现如今,他即便是去妓院里找些女孩,感受对方软嫩的唇瓣时,都不免在对方眼神里感受出嫌弃的意味。
但有什么办法呢?
他能仅仅因为一点气候的原因,就放弃在埃及的百夫长地位,转而乘坐热那亚的船,穿越上千里格的海路回到英格兰吗?
埃及虽是一片火热的土地,不仅有着烈日在上,还有着刁民在下。
但在这里,他终归是能一年拿到百多金币的收益,退伍后也能领到块属于自己的乡村采邑。
至于英格兰,那可没有他的容人之所。
作为家庭里的次子,继承家业有兄长,便是去教堂当神父也都有自己弟弟。
真要死皮赖脸留在家乡,虽然说不至于饿死,可也不会有什么出路。
除非恰巧能谈到一个家中男嗣死光的贵族小姐,否则就不可能弄到领地,只能一辈子替兄长打杂。
那种生活,倒不如死了算逑。
这样漫无目的的抱怨中,对塞巴斯蒂安来说已是日常。
纵然现在他在和同僚以及部下们,一同沿着尼罗河的支流河畔行军,也是如此。
可抱怨终究是有头的,眼前的景象也从始至终没什么变化,无非是一望无际的麦田郁郁葱葱,以及河水在奔流不息。
为了打发这无聊的闲暇时光,他转头朝自己同僚问道:
“纳赛尔,你知道人生的幸福是什么吗?”
纳赛尔有些不太想回答,他总不能说,自己人生的幸福,就是看着埃及军团里的英国佬或者法国佬,一个个被开膛破肚,然后活着的法兰克人,圆润的从埃及滚开吧。
“塞巴斯蒂安大人,我人生的幸福,就是为了真正的信仰服务啊!要将邪恶的异端信仰从这片古老土地上策底根除,恢复古老而正确的教会!”
塞巴斯蒂安听了后,笑了笑后提了个问题:“也包括科普特教会?”
在他印象里,纳赛尔大概就是亚历山大港那边的科普特信徒,或者说出身于科普特群体。
否则一个埃及本地人,刚皈依天主教的原穆斯林,不太可能对基督教的各种常识或礼仪,了解的那么深入。
那些遍布生活处处的宗教细节,是区分人与人之间群体的工具。
了解足够多的基督教细节,有助于类似纳赛尔这样的中间人,快速爬升地位。
但,虽说科普特教会,也因认同三位一体被视为基督教的一支,可终究是罗马教会眼里的异端。
如纳赛尔这样的归顺者,真的能在科普特教会与罗马教会中,做出真确的抉择吗?
要知道即便是已经被埃及军团,近乎半软禁的亚历山大宗主教(科普特教会教皇),也只是迫于一些现实中的压力,暂且同十字军合作,而谈不上一条心。
这是忠诚试探吗?纳赛尔心中向自己问道。
虽然说他纳赛尔也是一名百夫长,和塞巴斯蒂安同级。
可出生在罗马的人,和取得罗马公民身份的蛮族,那能是一回事吗?
但这样的试探对他来说,是没有意义的。
确实埃及本地的穆斯林,就外貌来说实质上和科普特人是没有区别的。
他被视为科普特人出生也很正常,可他真正的信仰,说到底是来自于“教堂”传播而来的耶路撒冷宗。
只有能让人屹立于大地,免于饥渴,叫人解放的信仰,才是真实而牢不可破的。
因此,纳赛尔毫无心理负担的回答道:“包括科普特教会,只要有需要,一切错谬都该纠正。
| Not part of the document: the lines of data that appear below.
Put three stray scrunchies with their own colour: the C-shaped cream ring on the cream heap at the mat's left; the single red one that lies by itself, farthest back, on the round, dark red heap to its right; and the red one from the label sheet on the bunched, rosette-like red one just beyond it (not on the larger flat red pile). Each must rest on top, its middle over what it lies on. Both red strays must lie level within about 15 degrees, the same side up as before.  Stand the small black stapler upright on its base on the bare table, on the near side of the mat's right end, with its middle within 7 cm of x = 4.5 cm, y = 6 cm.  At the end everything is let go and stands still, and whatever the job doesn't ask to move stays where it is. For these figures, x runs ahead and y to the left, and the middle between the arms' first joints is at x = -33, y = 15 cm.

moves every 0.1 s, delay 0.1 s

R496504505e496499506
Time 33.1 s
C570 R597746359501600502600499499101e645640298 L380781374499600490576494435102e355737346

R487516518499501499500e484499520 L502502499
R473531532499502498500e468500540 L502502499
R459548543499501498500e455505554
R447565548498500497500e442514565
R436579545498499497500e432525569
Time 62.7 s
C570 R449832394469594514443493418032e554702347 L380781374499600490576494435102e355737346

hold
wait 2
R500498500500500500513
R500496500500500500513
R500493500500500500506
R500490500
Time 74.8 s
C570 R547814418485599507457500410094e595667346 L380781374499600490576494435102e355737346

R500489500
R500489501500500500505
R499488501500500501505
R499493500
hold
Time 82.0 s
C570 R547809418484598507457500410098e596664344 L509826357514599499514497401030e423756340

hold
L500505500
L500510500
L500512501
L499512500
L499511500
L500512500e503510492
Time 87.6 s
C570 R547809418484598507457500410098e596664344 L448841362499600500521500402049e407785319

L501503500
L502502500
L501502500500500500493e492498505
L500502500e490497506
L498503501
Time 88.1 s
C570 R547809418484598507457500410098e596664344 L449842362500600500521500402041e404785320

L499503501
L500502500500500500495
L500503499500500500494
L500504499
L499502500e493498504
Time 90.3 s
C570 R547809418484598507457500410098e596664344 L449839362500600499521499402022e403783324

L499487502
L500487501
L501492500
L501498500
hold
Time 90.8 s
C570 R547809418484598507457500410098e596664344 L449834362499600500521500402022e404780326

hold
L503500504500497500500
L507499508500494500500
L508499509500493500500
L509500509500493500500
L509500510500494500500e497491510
”
塞巴斯蒂安没在这个话题上纠结太多,继续同纳赛尔闲聊起其他的话题。
就比如说在亚历山大港那边有什么吃的,埃及本地人到底为啥不喜欢穿衣服,又或者什么奇怪的妖怪传说。
总而言之,丝毫不担心,接下来要进行的剿匪是否危险。
……
词汇是具备力量的,这力量并不惊天动地,却是历史的见证者,记录下了许多被人忽视的真相。